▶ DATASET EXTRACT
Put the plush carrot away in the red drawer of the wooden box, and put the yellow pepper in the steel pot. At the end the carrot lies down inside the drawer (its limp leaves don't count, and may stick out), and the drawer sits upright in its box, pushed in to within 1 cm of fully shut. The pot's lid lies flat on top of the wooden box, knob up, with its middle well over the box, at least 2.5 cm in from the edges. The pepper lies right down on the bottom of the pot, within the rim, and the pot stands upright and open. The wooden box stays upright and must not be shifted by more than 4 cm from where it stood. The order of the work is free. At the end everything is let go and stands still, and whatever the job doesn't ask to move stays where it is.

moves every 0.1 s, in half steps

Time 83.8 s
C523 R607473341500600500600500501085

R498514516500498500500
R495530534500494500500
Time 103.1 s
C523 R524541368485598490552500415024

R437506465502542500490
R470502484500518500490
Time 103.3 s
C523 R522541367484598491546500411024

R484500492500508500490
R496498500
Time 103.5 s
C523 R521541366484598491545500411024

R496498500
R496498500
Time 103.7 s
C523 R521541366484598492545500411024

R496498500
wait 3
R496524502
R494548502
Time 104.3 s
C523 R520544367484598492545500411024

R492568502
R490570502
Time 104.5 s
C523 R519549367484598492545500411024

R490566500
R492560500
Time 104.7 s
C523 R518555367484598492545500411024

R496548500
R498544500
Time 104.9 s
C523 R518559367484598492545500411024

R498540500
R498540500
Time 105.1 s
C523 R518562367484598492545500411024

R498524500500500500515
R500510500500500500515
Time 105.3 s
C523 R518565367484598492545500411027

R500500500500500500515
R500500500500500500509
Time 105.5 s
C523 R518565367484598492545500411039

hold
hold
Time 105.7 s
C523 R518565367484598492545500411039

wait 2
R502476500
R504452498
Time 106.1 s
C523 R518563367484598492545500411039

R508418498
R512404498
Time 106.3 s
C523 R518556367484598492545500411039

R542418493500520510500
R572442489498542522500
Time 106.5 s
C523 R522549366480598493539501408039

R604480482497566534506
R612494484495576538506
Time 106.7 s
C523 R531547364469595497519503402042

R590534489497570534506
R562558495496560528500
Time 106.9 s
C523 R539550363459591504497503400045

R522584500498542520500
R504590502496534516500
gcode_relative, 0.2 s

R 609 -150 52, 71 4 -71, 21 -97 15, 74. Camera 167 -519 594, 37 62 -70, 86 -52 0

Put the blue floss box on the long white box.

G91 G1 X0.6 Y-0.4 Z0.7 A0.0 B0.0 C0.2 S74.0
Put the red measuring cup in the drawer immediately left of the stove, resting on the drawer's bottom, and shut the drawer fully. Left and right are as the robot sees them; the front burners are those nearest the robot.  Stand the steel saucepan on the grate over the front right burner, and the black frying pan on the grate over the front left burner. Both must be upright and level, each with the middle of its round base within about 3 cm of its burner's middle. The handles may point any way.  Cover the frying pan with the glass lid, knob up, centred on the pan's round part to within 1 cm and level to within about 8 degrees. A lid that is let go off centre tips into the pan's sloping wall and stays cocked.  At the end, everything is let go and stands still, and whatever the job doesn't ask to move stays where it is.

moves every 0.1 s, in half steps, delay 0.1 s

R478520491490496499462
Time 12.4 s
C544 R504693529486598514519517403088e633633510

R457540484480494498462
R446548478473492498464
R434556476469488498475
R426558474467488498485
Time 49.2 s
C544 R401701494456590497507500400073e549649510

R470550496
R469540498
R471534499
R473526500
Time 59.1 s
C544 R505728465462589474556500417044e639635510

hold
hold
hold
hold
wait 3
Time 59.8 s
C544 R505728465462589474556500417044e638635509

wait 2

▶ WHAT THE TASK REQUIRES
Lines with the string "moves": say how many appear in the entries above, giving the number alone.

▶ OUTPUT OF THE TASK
2